4.4 Other Civil Infrastructures Inspection

In addition to the civil infrastructure mentioned above, other infrastructures also applied deep learning methods to detect damage. Structural health monitoring (SHM) is used to manage and maintain civil infrastructure, which generated a large amount of data. Traditional detection technology cannot effectively analyze these data, and it is time-consuming, laborious, and inefficient. Therefore, how to effectively monitor, mine and use the data requires in-depth research, which considers the introduction of deep learning-based methods for detection. Deep learning-based method is also used to detect crack from concrete surface [58,59,60,61,62,63], structure [64, 65], buildings [66, 67]. In addition, deep learning is also used to identify unsafe behavior from two-dimensional images that appear on construction site [68, 69]. Their experimental results show that the method has a significant improvement in accuracy and efficiency. In summary, deep learning has good application prospects in the field of construction.
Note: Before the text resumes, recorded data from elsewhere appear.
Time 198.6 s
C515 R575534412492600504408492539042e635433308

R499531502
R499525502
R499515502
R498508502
Through the review, we found that although many people apply cutting-edge technologies such as computer vision to civilian infrastructure, they have not been implemented in practice and have not achieved real-time detection technology.

5 Conclusions

Computer vision has attracted the increasing attention of researchers and practitioners. This paper gives a brief review of the application of deep learning-based computer vision in civil infrastructure maintenance. Firstly, the research progress of deep learning was reviewed, including the important milestones and deep learning architectures. Deep learning is widely used in the three major directions of computer vision, image classification, object detection, and object segmentation. Secondly, the models used in these three aspects are summarized. Finally, the applications of deep learning-based computer vision for damage detection in the maintenance phase of civil infrastructure, including sewage pipes, bridges and roads, were reviewed.
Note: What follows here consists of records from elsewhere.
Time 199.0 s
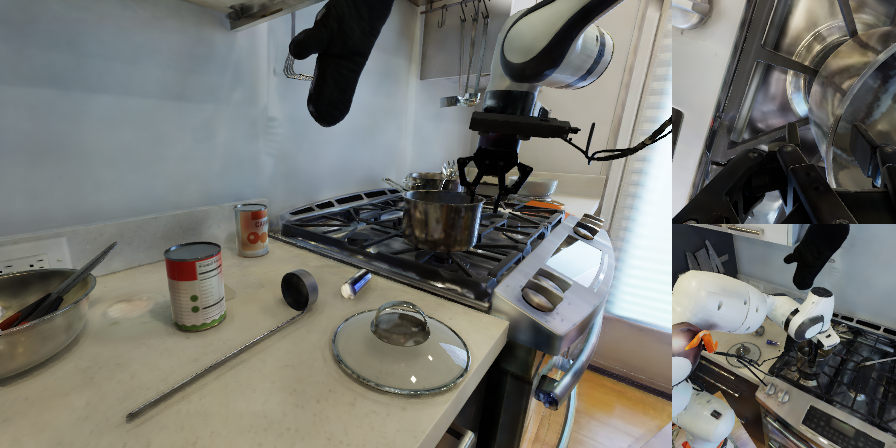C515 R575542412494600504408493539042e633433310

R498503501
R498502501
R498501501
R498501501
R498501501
Through the review, we can find that more and more people are paying attention to automation and intelligence. The application of cutting-edge technology to the construction industry is a measure that conforms to the times. Moving to the forefront of technology is a necessary condition for the development of automation and intelligence in the construction industry. Prosperous application prospects in other aspects of the construction industry. In recent years, these reviewed models have become new hotspots for deep learning and CNN to effectively applied in computer vision, multi-object classification and related fields. They are considered effective methods and tool by the industry and academia. Applying deep learning-based computer vision technology to the construction management field can achieve greater and more innovation and promote the transformation and development of the construction industry. However, we found that although many people apply cutting-edge technologies such as computer vision to civil infrastructure, the implementation is limited in practice, and the real-time detection is also still limited.